Follow the money, aka, "find the rich white man"

I've been shopping for a house with Bee (my soon to be fiance) and the broker/lawyer we're working with is a wealth of information. He makes great suggestions on where to live based on availability of public transportation, trends of where people with money are buying and where the greatest return on investment will be in 10-15 years.

What he has failed to calculate is that as a Chinese person, in a Chinese couple, I'd like to live where other Chinese people are. It's not about being away from White people or excluding any other ethnicity but rather being comfortable in finding sanctuary with those that most certainly share my values and traditions.

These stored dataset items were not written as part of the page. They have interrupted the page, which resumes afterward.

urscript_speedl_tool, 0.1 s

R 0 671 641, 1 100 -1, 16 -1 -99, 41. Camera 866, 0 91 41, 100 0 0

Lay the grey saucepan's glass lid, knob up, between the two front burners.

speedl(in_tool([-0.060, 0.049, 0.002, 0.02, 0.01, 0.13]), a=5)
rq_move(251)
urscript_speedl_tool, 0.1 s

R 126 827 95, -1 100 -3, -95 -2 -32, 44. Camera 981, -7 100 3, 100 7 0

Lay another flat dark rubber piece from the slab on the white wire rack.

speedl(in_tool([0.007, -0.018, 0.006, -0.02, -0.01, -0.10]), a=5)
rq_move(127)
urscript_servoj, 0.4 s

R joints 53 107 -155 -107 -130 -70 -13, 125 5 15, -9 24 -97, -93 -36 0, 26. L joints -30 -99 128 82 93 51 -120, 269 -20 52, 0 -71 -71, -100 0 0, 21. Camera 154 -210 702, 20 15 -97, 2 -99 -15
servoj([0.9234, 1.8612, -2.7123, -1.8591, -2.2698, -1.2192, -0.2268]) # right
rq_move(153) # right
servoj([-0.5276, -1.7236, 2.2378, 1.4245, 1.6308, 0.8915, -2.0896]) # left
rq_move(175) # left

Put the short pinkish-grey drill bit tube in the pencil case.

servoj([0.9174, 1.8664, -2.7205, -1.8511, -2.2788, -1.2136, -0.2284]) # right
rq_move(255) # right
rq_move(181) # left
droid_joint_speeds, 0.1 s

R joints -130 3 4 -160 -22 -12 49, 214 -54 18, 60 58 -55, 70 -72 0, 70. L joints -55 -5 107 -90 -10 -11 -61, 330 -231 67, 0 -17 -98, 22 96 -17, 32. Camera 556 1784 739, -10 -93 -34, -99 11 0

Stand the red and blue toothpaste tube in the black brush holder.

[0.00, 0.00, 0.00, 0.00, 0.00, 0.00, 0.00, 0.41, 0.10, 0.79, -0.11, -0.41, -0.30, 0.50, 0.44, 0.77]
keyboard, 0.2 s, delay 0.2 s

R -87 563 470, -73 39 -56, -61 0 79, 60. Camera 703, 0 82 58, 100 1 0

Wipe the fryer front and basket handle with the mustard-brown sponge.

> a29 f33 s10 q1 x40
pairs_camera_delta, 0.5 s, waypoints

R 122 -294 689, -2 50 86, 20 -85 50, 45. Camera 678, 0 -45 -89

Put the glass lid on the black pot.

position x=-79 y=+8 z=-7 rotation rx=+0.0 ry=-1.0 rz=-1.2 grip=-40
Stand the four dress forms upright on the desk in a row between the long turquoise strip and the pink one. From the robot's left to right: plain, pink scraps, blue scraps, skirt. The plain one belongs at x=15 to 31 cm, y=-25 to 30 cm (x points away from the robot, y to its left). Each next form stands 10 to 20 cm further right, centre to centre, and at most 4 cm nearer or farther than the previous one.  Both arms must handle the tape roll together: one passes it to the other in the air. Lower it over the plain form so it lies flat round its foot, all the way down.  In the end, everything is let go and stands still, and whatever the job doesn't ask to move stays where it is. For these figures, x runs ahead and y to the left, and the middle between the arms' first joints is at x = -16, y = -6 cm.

It seems to have never entered his mind that his clients would be concerned with that, but at the same time, he may not care.

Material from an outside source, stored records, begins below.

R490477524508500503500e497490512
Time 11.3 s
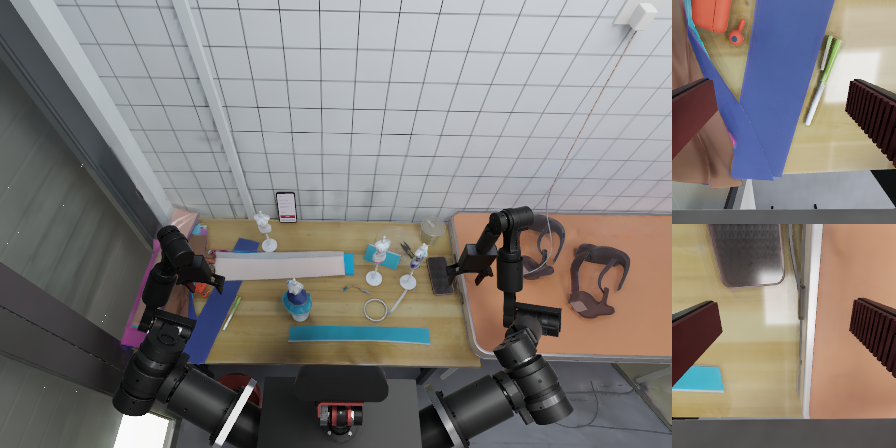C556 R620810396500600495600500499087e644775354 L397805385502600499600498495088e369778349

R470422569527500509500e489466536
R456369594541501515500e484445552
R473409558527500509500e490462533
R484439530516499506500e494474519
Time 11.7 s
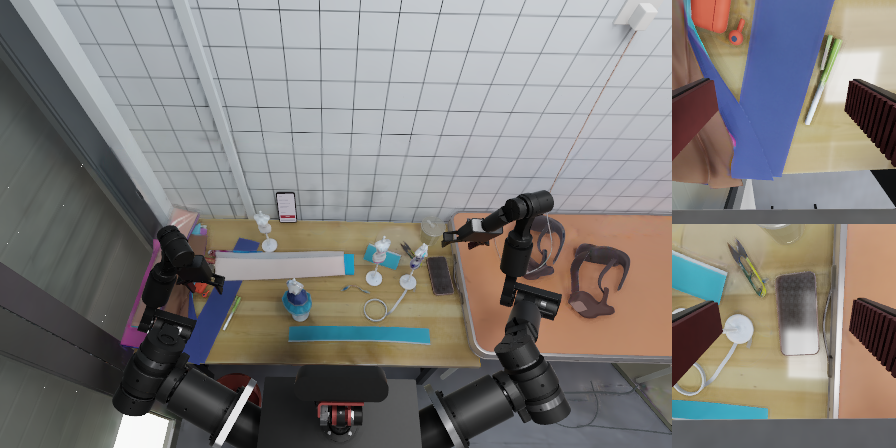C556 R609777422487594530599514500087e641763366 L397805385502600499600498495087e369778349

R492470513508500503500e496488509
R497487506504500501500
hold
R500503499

This all led to a terse and slightly loud conversation I had with Bee on the T. It started with "I DON'T WANT TO LIVE NEAR A BUNCH OF WHITE PEOPLE!" and ended with a softer discussion about white privilege. During that time I got some knowing looks from the Black girl sitting nearby and some unhappy looks from the progressive Whites on the train that undoubtedly feel they don't belong in a group identified as having White privilege.

I don't feel guilty at having brought the conversation into public but I do feel guilty for presenting my STBF (soon to be fiance) with my past demons. She understands the concepts, but not the intense feelings I have on the subject.

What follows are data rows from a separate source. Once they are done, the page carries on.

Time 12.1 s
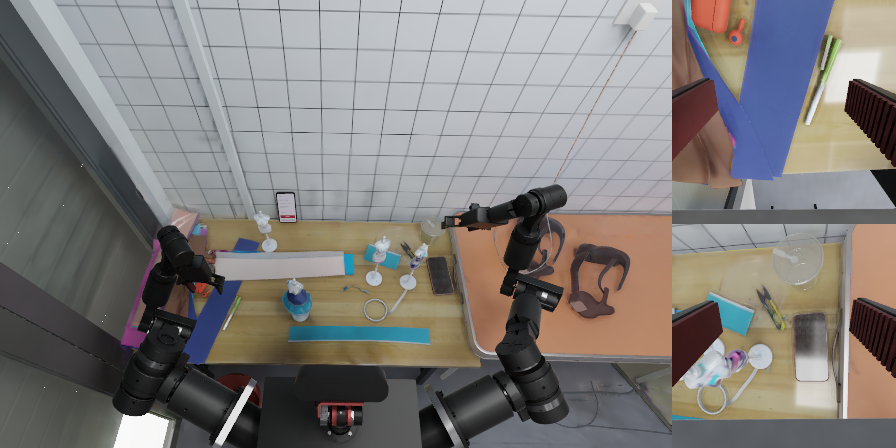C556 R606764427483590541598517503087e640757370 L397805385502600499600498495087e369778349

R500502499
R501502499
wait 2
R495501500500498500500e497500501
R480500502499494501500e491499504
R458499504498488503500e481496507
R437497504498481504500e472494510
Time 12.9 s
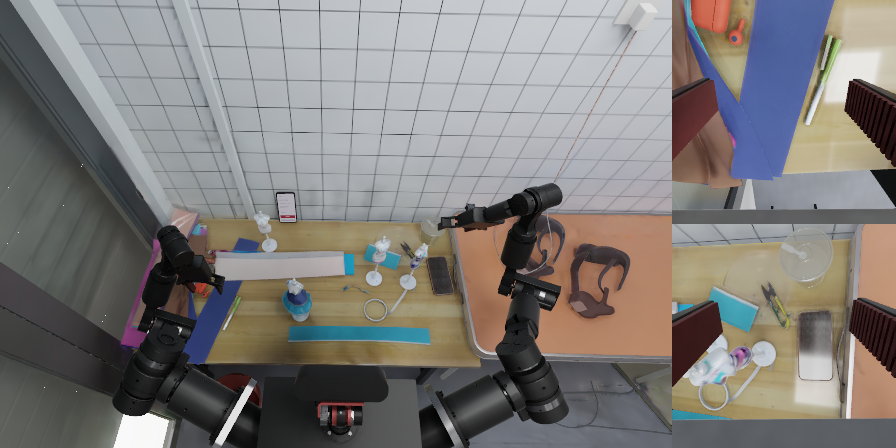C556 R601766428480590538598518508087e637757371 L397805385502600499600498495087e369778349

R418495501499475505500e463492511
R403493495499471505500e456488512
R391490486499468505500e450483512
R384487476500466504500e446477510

I'm lucky that all she wants is to help me but she still doesn't know how. The worst thing about all this is that I've created a situation where she feels lost and detached from me and I'm not sure how to let her into that part of my life.

I am slowly trying to organize those feelings and find a way for her to understand the intensity of the kind of discrimination I grew up with and it starts with my suggestion to her to read Lac Su's "I Love Yous are for White People".

Until then, we'll keep looking and with the emphasis that we should live near other Asians.

I know what it's like to live in an all White community. I cherish the diversity/tolerance that it forced me to cultivate. I'd like my children to be able to grow up where they can adequately form their ethnic identities before being faced with those that constantly question their identities whether through curiousity or pig-headed ignorance.